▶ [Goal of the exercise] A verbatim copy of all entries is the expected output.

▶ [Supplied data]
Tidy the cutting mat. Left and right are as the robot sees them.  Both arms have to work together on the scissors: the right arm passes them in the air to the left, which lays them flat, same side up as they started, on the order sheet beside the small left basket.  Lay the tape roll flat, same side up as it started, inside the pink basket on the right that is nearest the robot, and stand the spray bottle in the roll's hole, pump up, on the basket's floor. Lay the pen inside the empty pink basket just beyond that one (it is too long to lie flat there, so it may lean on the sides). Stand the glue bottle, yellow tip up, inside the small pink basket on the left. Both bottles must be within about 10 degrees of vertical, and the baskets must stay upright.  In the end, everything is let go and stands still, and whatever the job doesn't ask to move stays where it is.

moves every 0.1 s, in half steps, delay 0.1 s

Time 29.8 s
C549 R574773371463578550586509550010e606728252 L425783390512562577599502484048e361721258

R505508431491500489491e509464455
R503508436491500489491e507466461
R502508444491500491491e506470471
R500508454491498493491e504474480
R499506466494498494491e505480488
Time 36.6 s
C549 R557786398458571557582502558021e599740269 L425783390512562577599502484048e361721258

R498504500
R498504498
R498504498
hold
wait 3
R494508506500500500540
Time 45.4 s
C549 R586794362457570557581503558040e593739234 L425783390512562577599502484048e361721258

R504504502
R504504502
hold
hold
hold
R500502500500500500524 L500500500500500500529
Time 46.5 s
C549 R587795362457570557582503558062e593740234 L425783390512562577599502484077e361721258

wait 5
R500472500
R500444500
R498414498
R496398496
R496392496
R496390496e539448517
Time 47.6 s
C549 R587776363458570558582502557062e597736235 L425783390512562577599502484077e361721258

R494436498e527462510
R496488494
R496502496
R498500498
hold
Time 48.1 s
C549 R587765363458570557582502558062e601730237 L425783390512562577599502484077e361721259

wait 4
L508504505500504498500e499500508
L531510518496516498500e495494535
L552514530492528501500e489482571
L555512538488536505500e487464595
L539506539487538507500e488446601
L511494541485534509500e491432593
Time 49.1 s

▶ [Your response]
Tidy the cutting mat. Left and right are as the robot sees them.  Both arms have to work together on the scissors: the right arm passes them in the air to the left, which lays them flat, same side up as they started, on the order sheet beside the small left basket.  Lay the tape roll flat, same side up as it started, inside the pink basket on the right that is nearest the robot, and stand the spray bottle in the roll's hole, pump up, on the basket's floor. Lay the pen inside the empty pink basket just beyond that one (it is too long to lie flat there, so it may lean on the sides). Stand the glue bottle, yellow tip up, inside the small pink basket on the left. Both bottles must be within about 10 degrees of vertical, and the baskets must stay upright.  In the end, everything is let go and stands still, and whatever the job doesn't ask to move stays where it is.

moves every 0.1 s, in half steps, delay 0.1 s

Time 29.8 s
C549 R574773371463578550586509550010e606728252 L425783390512562577599502484048e361721258

R505508431491500489491e509464455
R503508436491500489491e507466461
R502508444491500491491e506470471
R500508454491498493491e504474480
R499506466494498494491e505480488
Time 36.6 s
C549 R557786398458571557582502558021e599740269 L425783390512562577599502484048e361721258

R498504500
R498504498
R498504498
hold
wait 3
R494508506500500500540
Time 45.4 s
C549 R586794362457570557581503558040e593739234 L425783390512562577599502484048e361721258

R504504502
R504504502
hold
hold
hold
R500502500500500500524 L500500500500500500529
Time 46.5 s
C549 R587795362457570557582503558062e593740234 L425783390512562577599502484077e361721258

wait 5
R500472500
R500444500
R498414498
R496398496
R496392496
R496390496e539448517
Time 47.6 s
C549 R587776363458570558582502557062e597736235 L425783390512562577599502484077e361721258

R494436498e527462510
R496488494
R496502496
R498500498
hold
Time 48.1 s
C549 R587765363458570557582502558062e601730237 L425783390512562577599502484077e361721259

wait 4
L508504505500504498500e499500508
L531510518496516498500e495494535
L552514530492528501500e489482571
L555512538488536505500e487464595
L539506539487538507500e488446601
L511494541485534509500e491432593
Time 49.1 s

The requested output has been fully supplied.